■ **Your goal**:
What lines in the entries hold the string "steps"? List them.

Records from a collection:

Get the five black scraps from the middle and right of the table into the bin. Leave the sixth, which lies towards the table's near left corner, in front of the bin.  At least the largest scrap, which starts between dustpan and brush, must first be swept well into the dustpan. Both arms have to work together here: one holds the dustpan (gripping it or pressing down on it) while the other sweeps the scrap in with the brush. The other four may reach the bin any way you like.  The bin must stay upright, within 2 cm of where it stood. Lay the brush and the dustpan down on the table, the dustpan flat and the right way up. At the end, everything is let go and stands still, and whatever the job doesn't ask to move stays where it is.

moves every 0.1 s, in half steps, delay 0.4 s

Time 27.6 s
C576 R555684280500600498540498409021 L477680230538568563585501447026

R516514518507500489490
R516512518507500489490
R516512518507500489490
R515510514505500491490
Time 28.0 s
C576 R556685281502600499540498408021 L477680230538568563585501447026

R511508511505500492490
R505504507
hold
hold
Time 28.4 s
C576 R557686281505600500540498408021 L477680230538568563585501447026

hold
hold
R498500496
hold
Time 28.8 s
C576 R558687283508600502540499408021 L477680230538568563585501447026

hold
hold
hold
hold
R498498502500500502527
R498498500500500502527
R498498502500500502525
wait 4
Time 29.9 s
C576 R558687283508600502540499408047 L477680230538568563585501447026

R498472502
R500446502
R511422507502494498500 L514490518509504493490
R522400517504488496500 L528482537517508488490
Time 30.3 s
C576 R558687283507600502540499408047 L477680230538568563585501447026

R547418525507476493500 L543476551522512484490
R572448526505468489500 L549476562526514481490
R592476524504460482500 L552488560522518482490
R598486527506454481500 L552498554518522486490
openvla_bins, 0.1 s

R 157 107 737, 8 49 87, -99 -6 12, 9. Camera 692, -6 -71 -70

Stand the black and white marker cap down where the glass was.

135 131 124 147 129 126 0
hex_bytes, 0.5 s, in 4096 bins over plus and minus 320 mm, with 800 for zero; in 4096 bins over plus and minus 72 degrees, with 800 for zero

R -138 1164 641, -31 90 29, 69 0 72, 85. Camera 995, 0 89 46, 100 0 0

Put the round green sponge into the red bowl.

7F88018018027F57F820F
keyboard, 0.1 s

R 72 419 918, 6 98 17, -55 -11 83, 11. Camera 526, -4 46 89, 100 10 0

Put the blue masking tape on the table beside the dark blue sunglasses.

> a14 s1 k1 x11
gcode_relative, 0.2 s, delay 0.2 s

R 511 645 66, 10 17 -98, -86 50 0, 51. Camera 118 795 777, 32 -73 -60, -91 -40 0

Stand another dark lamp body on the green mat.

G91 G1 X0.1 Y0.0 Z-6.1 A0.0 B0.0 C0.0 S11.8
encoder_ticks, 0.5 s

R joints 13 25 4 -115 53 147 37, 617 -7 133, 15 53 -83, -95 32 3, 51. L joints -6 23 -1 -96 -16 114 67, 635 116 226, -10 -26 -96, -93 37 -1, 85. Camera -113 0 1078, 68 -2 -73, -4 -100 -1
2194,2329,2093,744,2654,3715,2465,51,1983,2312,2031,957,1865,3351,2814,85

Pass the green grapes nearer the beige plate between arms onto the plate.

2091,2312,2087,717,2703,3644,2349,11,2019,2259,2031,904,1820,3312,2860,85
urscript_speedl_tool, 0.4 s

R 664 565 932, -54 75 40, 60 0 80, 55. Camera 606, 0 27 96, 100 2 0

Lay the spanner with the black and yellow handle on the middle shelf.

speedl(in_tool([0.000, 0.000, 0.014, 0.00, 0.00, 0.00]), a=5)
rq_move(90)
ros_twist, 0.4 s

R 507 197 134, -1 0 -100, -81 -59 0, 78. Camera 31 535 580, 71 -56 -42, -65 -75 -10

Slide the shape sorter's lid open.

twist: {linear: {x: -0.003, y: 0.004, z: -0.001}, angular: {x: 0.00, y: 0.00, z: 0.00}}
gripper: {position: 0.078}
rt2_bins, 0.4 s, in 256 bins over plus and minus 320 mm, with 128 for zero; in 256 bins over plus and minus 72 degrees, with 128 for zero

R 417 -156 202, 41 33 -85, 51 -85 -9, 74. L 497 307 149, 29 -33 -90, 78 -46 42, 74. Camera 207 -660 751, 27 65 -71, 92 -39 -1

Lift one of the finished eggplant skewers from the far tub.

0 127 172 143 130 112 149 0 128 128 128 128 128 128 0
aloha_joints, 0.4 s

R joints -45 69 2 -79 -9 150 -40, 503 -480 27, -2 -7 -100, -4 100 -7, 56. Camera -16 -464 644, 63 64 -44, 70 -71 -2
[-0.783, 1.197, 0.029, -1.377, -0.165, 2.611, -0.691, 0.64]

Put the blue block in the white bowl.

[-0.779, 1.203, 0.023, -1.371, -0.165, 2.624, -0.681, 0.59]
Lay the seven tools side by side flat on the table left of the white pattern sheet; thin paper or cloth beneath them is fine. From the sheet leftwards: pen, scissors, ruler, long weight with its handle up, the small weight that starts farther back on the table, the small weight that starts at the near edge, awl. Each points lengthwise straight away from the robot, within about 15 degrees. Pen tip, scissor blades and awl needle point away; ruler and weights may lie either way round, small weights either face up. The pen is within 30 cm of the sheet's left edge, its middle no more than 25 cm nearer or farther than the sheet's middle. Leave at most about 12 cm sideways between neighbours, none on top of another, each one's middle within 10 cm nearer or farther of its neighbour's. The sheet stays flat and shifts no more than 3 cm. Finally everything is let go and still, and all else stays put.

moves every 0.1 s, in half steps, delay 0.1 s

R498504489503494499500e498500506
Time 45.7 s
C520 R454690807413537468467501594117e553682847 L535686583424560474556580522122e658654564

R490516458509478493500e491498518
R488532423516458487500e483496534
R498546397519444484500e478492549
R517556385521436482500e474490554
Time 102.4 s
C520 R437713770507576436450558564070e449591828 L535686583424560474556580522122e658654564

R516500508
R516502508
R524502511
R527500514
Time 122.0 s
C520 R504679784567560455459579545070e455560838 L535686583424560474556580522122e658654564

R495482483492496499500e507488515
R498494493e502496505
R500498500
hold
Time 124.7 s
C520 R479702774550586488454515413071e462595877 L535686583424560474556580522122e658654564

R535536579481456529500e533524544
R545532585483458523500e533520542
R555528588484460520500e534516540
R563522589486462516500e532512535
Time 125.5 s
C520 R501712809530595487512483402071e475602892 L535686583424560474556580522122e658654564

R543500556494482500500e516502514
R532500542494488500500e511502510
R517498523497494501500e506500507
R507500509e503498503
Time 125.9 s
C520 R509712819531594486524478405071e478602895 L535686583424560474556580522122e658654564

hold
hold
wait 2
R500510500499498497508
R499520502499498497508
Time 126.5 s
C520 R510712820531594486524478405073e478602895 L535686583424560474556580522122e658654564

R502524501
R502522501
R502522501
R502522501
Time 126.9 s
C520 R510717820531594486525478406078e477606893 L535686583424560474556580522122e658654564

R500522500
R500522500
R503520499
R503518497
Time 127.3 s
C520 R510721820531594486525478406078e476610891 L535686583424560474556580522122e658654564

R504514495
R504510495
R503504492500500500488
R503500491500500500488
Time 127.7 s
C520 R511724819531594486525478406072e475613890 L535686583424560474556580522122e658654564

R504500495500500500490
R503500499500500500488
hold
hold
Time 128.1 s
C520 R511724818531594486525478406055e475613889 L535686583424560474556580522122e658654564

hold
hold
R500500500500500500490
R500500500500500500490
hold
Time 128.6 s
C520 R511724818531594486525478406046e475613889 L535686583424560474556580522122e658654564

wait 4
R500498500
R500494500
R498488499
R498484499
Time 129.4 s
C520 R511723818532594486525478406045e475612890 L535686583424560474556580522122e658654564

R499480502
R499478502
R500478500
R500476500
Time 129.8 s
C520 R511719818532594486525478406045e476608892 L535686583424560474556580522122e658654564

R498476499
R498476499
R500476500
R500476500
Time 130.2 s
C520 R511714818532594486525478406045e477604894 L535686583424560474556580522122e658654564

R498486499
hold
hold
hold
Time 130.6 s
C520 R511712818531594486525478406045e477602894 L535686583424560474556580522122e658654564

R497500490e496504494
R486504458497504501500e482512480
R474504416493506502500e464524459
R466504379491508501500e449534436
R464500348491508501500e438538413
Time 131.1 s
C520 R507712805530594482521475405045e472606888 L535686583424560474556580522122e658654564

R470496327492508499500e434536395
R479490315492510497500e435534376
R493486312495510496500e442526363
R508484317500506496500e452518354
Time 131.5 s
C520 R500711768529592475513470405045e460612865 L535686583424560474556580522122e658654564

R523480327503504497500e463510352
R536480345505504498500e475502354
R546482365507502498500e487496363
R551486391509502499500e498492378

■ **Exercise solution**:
moves every 0.1 s, in half steps, delay 0.4 s
moves every 0.1 s, in half steps, delay 0.1 s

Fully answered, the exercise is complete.